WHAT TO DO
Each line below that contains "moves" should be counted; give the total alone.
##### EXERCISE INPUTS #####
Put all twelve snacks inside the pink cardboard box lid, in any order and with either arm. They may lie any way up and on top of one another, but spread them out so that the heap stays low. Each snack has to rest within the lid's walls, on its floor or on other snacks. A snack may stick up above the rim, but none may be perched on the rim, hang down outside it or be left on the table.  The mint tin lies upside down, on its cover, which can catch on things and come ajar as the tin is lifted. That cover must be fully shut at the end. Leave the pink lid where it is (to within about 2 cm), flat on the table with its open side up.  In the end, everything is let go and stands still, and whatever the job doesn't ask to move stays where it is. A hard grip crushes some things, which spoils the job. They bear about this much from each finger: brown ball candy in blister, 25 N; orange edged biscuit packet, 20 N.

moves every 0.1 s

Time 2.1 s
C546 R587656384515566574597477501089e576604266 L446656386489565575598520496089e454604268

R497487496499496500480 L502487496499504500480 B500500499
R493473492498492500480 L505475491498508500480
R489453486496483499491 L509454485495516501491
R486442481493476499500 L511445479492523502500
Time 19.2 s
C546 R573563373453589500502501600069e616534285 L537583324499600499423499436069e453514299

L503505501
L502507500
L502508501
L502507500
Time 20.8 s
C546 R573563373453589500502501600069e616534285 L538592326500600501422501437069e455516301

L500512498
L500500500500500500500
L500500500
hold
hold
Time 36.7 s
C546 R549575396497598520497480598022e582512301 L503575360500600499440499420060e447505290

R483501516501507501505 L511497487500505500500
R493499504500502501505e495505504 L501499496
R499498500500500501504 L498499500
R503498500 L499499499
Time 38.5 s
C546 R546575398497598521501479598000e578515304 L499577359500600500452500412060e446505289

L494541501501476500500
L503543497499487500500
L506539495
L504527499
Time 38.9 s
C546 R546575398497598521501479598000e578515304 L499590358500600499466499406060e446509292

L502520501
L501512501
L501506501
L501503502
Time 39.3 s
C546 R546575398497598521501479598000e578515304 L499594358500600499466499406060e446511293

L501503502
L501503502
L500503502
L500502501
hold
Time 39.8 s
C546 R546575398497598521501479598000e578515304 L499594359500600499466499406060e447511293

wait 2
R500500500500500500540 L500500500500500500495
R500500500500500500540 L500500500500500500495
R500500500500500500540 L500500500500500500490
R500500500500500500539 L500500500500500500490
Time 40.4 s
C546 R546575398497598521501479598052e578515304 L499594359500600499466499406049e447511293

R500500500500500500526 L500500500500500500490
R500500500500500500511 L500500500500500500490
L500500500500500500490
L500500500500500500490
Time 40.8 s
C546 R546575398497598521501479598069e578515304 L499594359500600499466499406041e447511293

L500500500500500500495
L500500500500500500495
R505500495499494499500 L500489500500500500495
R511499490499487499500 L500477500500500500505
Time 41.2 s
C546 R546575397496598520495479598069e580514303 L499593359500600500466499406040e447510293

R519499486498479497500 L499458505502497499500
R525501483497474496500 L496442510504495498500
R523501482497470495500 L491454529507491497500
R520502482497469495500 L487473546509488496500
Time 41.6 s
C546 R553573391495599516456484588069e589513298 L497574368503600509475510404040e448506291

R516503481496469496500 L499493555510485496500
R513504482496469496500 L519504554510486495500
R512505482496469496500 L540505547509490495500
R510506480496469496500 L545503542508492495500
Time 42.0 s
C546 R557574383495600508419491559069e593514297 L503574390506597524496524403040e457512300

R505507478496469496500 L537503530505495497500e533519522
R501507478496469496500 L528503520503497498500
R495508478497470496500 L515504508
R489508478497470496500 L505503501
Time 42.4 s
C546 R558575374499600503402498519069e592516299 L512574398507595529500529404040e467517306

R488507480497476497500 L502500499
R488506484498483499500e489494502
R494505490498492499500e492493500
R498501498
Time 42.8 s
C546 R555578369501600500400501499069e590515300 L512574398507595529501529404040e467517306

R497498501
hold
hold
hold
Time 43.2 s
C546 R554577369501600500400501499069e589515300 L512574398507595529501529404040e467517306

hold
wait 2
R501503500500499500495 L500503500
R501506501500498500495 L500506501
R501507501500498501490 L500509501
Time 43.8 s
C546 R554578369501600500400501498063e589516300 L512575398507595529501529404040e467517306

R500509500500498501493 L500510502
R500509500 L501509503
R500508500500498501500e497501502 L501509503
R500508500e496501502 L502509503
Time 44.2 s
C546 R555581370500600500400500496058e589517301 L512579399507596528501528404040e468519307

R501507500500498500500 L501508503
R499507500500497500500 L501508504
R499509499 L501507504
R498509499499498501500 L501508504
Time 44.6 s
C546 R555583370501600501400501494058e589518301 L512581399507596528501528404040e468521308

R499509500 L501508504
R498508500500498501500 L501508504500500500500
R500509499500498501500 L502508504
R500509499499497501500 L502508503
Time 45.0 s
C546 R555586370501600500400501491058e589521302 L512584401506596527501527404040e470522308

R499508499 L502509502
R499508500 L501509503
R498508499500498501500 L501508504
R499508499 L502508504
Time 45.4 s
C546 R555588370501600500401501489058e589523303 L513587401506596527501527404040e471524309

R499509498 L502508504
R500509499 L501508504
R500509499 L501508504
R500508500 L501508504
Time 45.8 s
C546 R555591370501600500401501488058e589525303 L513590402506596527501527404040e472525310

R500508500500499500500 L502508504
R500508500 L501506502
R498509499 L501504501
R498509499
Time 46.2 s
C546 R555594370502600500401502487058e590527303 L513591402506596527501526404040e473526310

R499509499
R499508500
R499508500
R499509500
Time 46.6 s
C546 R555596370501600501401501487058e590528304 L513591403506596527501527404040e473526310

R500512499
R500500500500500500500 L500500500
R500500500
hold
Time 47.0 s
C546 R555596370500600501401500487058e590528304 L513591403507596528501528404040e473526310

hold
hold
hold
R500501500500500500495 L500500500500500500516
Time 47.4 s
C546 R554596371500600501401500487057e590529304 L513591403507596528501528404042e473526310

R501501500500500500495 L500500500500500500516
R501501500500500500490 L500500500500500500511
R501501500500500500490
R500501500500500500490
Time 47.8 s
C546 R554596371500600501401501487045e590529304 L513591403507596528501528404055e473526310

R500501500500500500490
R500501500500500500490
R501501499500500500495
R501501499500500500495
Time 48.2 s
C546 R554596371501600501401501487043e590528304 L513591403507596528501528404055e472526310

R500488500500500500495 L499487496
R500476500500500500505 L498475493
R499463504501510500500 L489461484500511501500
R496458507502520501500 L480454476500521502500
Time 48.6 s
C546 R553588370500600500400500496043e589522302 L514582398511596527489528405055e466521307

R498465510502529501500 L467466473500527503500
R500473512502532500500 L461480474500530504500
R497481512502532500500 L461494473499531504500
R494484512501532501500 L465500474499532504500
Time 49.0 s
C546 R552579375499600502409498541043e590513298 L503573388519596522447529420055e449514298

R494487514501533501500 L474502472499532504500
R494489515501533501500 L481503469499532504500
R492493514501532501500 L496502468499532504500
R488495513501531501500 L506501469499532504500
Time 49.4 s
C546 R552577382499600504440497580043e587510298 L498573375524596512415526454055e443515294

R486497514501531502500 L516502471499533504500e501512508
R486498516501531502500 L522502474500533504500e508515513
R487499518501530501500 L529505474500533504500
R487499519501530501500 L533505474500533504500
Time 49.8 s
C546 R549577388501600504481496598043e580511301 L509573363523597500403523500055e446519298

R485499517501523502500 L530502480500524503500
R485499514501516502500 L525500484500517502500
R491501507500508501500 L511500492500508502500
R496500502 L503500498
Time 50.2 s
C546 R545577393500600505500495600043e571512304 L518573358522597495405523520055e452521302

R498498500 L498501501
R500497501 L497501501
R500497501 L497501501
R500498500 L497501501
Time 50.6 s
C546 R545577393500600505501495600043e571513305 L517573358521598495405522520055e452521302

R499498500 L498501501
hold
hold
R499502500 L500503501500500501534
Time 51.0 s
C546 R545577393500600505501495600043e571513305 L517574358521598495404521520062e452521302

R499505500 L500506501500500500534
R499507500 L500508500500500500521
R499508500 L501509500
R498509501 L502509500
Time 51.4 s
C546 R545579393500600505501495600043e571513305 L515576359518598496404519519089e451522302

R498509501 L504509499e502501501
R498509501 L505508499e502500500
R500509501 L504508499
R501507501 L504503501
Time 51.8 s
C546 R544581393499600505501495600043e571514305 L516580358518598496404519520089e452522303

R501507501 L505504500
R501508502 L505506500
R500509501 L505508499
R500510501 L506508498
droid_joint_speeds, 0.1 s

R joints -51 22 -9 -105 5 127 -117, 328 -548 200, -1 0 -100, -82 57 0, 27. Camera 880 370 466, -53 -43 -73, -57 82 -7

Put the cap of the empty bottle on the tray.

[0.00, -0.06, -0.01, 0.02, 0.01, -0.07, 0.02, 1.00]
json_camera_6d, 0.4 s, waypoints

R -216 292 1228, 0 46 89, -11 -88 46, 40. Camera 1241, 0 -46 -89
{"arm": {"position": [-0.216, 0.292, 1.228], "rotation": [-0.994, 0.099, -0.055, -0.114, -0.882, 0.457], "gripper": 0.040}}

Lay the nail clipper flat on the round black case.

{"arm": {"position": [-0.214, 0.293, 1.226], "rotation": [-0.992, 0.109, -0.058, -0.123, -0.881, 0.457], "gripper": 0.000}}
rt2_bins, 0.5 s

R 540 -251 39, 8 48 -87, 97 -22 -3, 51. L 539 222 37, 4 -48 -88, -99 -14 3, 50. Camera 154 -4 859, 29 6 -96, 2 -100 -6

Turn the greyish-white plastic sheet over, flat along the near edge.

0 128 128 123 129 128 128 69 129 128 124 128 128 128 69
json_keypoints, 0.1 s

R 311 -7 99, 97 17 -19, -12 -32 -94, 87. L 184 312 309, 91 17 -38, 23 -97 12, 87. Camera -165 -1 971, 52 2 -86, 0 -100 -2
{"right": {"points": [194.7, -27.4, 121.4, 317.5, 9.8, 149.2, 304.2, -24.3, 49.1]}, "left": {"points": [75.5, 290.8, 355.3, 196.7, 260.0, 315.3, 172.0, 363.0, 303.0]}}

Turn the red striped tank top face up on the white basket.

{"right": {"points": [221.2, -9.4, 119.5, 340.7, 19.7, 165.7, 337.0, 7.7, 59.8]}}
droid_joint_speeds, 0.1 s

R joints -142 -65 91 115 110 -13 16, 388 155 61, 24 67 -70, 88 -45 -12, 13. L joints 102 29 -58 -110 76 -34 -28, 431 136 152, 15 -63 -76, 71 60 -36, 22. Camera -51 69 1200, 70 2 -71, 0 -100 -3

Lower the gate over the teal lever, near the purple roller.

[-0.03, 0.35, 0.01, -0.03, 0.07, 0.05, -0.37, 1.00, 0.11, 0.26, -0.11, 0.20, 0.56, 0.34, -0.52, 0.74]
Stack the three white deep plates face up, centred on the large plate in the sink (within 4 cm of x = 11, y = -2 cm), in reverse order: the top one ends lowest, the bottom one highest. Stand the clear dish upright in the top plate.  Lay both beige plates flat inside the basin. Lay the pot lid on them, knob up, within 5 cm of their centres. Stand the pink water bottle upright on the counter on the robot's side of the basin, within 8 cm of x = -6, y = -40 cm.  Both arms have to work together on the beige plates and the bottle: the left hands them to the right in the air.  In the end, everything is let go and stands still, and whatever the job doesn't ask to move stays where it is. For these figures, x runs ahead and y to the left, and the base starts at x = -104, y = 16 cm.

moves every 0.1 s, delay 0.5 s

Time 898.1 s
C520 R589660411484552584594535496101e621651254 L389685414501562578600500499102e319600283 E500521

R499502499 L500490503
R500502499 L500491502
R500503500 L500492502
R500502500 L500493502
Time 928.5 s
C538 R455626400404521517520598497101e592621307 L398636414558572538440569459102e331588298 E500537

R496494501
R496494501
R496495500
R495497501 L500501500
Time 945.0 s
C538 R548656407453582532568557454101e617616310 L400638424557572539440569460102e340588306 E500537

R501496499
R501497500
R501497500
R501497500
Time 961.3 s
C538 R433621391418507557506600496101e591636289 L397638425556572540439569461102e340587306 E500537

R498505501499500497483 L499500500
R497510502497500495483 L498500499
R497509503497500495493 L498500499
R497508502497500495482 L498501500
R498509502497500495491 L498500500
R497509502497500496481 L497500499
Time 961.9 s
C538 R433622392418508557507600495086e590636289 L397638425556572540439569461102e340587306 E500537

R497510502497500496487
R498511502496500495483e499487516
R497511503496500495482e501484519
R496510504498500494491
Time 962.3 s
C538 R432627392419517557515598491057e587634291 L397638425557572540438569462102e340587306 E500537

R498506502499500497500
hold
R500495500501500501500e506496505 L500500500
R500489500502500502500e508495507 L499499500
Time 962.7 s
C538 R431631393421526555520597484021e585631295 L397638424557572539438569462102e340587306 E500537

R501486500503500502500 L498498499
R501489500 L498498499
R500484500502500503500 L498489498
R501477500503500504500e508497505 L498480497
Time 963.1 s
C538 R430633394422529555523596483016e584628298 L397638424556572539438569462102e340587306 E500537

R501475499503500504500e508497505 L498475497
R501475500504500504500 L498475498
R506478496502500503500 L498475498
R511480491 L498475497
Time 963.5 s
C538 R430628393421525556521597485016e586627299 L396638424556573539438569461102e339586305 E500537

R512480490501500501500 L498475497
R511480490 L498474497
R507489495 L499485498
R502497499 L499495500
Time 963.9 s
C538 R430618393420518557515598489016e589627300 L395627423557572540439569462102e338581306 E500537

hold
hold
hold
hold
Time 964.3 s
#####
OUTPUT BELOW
2